None of Cylor’s friends had any abnormalities and now that worried him. What were Tynun, Neyr, and Guile up to? Were they being tortured and forced to do things against their will? Or did they somehow get transferred to kinder humans to treat them like royalty? He already knew the answer, and as much as it pained him, he brushed it to the back of his mind. There was nothing he could do.


Halmont slapped the water with his tail fin. “Yeah, I have no idea, I guess. Maybe they just wanted another purple Zinnal.”


“You didn’t try asking The Voice? It can tell you everything about yourself, even what you don’t know about yourself.” Cylor spun across the surface of the pool.

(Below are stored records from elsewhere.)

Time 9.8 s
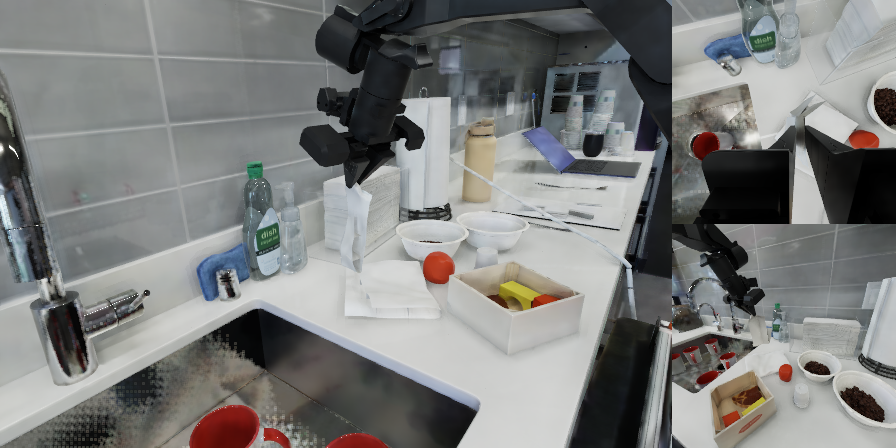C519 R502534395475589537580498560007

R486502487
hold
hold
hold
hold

“No, I did. Nothing came up though. I’m just a common Shuraek who got lucky.” Halmont’s lip quivered.


Bea clenched her teeth together. “Hmm, I suppose.”


Cylor gripped the side of the pool with his tail and looked up at the stringed lights hanging in arcs. “This new world is still so wild. I guess I’m not used to it yet.”


Bea lay on her back, casting her gaze to the ceiling. “You haven’t seen anything yet, I’m sure one of these days we will be let out of this castle. When that happens, you might faint from excitement, Cylor. Or disgust.”


Cylor’s eyebrow furrowed. “It looks wondrous outside. Why would I be disgusted?”


Halmont lightly laughed, then looked down into the water.


“You agree, don’t you, Halmont? Once Cylor sees how the world truly operates, his opinion of all the beautiful things within our view will change. Though, it still is beyond our control so we might as well enjoy it.”